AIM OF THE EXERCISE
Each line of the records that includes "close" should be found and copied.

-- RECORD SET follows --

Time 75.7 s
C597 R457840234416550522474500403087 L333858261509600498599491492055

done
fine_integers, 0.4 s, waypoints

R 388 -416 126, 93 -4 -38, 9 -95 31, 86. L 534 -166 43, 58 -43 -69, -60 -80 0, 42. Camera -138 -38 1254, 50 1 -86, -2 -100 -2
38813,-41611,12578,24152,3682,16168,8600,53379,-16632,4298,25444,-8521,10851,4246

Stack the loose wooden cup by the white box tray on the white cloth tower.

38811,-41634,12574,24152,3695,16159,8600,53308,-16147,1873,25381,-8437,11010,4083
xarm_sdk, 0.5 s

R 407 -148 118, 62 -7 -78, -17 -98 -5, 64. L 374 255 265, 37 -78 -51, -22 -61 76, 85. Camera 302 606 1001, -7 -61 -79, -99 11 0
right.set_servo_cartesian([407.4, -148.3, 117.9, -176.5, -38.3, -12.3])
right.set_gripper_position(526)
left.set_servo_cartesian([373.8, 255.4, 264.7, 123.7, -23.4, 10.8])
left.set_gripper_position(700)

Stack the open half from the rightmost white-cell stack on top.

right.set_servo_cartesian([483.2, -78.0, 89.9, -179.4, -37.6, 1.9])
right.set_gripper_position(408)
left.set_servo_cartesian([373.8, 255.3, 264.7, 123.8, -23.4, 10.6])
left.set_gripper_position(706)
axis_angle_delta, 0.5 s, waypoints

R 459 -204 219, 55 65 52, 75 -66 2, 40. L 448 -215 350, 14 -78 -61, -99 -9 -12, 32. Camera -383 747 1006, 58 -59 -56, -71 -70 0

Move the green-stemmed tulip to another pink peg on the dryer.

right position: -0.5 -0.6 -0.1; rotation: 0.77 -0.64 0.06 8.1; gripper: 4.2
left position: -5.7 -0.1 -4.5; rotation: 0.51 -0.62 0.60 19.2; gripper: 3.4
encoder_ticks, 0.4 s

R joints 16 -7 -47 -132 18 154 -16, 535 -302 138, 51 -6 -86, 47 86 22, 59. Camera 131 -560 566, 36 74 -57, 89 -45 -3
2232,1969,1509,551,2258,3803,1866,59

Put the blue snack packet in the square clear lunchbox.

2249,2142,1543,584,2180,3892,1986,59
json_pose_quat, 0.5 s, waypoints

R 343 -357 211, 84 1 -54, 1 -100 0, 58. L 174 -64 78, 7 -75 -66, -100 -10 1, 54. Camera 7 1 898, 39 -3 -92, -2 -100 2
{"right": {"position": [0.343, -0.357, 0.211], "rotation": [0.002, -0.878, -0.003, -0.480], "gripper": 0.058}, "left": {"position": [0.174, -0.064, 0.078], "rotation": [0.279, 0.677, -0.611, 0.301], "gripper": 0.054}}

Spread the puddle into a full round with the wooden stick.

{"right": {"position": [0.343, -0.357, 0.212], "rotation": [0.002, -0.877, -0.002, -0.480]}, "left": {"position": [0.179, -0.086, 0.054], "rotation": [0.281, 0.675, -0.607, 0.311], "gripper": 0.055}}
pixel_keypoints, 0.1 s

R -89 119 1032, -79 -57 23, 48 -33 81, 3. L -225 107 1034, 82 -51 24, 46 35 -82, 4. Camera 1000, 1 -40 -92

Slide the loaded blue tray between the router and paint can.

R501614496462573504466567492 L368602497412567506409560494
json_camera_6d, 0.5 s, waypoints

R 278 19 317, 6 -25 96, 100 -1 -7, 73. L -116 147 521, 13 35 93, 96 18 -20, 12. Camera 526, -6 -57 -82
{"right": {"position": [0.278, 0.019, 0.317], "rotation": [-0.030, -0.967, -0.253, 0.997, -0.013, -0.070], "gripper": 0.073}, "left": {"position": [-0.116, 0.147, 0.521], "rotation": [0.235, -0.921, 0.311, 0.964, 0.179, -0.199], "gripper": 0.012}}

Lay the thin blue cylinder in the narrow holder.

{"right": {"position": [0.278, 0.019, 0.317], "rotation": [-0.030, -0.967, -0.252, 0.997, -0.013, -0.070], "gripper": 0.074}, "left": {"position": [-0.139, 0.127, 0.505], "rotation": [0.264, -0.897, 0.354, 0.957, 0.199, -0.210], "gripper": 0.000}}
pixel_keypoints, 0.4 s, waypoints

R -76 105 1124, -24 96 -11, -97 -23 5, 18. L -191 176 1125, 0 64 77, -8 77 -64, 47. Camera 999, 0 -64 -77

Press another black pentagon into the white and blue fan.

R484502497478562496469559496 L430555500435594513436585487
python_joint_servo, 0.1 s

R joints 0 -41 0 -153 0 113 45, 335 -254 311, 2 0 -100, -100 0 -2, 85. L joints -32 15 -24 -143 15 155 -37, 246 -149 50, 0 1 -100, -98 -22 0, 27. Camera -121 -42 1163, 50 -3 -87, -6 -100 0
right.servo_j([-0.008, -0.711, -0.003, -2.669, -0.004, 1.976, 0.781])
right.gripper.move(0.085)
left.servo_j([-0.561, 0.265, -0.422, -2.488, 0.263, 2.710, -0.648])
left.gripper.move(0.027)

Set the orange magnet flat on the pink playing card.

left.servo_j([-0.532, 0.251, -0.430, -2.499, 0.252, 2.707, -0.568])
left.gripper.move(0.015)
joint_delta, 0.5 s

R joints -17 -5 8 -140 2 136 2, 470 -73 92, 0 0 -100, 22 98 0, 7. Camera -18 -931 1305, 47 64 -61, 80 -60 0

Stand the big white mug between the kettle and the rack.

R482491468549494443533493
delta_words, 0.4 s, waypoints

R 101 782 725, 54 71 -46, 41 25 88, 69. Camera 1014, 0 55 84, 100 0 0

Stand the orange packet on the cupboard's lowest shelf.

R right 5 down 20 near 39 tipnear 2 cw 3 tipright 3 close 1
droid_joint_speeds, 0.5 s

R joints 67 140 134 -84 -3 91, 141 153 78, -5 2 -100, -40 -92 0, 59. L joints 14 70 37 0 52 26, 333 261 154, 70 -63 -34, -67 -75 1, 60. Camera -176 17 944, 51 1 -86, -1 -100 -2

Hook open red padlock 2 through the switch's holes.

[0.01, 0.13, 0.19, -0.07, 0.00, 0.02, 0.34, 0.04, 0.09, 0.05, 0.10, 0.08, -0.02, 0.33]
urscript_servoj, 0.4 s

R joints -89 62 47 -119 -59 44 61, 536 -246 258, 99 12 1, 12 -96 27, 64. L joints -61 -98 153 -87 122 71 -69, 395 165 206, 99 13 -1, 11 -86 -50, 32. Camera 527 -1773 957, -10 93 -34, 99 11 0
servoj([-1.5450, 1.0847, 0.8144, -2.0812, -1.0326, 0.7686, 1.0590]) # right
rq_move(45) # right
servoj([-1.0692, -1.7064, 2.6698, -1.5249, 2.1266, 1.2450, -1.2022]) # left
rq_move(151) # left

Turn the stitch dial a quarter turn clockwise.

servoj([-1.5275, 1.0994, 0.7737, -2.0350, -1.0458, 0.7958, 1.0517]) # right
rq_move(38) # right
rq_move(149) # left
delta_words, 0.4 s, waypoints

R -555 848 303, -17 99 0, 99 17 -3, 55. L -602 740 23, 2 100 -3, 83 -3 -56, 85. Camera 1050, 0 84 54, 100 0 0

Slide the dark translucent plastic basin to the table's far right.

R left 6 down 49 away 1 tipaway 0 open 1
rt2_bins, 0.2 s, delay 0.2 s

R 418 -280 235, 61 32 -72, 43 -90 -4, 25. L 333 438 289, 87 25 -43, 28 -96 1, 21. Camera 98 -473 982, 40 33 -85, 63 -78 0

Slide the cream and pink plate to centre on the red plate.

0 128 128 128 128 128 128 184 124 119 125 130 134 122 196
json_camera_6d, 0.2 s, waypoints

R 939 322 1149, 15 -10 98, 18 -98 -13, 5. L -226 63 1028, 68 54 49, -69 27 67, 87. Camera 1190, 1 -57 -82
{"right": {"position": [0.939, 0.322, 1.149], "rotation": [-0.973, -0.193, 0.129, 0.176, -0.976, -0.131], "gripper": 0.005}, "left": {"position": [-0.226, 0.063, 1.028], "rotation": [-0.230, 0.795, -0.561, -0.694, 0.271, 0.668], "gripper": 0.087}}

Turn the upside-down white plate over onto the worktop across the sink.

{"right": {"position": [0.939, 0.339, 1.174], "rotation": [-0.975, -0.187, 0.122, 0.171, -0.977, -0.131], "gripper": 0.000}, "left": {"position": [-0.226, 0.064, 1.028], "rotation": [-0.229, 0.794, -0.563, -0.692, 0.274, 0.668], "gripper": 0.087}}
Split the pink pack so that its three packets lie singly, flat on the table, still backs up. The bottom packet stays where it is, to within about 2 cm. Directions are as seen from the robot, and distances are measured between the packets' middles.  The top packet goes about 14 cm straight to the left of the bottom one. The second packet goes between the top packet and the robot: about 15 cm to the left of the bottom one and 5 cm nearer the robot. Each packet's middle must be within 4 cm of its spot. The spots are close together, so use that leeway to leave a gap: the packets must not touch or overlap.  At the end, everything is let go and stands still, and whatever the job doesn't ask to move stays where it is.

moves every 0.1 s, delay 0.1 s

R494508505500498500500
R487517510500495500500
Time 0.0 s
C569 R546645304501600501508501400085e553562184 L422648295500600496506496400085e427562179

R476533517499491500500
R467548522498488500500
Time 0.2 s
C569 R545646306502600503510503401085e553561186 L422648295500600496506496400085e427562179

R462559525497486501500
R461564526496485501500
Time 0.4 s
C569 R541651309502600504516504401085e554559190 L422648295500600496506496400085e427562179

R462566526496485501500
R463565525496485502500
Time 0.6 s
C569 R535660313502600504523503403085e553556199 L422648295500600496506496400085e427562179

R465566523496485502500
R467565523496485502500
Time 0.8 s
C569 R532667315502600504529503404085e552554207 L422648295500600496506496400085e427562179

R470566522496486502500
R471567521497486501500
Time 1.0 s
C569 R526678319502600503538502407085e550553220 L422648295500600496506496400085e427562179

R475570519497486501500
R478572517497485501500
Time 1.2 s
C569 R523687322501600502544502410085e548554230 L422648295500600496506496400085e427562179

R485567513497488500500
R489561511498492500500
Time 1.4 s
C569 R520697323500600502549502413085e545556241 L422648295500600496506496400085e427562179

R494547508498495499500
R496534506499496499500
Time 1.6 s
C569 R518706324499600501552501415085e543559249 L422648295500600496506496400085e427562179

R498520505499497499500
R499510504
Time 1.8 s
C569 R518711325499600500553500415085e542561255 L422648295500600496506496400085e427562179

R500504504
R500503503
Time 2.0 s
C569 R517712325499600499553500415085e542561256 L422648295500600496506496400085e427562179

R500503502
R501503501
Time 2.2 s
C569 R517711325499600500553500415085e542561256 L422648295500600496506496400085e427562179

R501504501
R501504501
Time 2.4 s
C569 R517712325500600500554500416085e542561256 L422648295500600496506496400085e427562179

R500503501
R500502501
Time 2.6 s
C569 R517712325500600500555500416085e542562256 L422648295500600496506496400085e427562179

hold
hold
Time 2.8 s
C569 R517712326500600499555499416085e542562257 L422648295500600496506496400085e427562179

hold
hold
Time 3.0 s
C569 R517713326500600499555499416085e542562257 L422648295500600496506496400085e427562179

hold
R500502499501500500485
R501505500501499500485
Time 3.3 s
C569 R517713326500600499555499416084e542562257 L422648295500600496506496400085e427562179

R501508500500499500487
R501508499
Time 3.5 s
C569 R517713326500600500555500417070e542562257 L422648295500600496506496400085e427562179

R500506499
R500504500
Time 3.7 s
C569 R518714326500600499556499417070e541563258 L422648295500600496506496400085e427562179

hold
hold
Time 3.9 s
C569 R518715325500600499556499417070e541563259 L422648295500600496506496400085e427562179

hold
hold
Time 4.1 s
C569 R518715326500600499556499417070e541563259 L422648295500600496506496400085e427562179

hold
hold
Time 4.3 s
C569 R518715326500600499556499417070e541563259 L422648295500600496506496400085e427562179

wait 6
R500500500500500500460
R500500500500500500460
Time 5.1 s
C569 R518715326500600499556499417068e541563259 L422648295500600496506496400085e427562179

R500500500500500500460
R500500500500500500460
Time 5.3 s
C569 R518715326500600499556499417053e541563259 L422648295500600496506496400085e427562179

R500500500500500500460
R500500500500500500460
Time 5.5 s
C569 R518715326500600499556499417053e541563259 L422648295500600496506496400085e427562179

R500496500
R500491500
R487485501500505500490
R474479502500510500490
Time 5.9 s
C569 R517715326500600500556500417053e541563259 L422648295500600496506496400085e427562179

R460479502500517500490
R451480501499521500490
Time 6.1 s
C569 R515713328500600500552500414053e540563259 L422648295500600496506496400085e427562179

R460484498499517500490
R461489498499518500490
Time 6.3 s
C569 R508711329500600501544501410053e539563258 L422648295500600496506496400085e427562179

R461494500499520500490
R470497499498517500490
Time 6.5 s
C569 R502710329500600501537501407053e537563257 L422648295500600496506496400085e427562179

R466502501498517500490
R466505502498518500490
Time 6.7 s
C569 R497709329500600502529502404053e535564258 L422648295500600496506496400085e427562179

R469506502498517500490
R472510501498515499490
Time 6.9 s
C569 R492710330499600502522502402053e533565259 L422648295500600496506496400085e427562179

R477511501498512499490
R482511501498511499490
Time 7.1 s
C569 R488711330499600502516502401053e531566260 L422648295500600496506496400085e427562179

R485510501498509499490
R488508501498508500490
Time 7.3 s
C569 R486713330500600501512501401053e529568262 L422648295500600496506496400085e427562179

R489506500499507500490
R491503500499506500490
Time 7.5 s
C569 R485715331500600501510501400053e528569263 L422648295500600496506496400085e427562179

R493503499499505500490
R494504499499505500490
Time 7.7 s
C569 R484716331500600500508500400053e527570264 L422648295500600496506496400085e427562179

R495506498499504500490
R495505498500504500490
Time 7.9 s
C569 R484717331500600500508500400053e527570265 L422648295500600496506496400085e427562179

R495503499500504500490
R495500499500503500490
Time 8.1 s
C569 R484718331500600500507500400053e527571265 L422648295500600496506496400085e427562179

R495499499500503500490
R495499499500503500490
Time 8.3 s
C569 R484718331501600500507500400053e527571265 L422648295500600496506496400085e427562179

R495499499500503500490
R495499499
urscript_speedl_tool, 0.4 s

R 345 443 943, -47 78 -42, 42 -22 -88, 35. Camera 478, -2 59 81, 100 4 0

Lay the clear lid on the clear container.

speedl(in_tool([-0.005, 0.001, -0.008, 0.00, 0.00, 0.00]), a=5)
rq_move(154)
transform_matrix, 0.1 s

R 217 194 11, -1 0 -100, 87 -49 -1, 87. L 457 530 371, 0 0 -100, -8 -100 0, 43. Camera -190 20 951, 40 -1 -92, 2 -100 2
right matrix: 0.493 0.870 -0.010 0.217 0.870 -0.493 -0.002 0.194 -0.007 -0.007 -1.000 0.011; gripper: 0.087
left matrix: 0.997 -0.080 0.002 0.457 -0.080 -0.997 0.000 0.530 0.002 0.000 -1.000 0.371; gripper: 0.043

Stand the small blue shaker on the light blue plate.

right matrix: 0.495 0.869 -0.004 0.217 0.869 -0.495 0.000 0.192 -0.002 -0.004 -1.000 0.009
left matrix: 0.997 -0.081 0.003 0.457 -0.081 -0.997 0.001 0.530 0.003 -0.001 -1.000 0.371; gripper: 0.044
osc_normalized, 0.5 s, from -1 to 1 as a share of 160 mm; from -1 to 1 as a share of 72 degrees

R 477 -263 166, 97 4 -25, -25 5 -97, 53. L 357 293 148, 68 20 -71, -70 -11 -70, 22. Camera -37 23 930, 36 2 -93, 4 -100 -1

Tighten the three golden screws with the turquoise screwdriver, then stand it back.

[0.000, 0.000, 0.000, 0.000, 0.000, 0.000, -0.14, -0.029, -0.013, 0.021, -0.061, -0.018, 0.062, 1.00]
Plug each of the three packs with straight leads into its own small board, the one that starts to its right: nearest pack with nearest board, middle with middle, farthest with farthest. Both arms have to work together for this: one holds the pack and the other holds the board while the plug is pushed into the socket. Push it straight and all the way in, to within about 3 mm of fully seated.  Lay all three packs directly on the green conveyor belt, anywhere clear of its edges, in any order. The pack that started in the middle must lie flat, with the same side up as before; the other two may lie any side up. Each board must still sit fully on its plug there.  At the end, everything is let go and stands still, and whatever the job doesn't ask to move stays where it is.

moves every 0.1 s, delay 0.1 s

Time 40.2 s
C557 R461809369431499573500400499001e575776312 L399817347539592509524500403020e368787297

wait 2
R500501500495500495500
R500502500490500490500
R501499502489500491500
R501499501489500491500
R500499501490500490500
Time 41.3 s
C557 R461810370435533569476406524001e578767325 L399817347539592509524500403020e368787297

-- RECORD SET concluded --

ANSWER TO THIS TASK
R right 5 down 20 near 39 tipnear 2 cw 3 tipright 3 close 1
Split the pink pack so that its three packets lie singly, flat on the table, still backs up. The bottom packet stays where it is, to within about 2 cm. Directions are as seen from the robot, and distances are measured between the packets' middles.  The top packet goes about 14 cm straight to the left of the bottom one. The second packet goes between the top packet and the robot: about 15 cm to the left of the bottom one and 5 cm nearer the robot. Each packet's middle must be within 4 cm of its spot. The spots are close together, so use that leeway to leave a gap: the packets must not touch or overlap.  At the end, everything is let go and stands still, and whatever the job doesn't ask to move stays where it is.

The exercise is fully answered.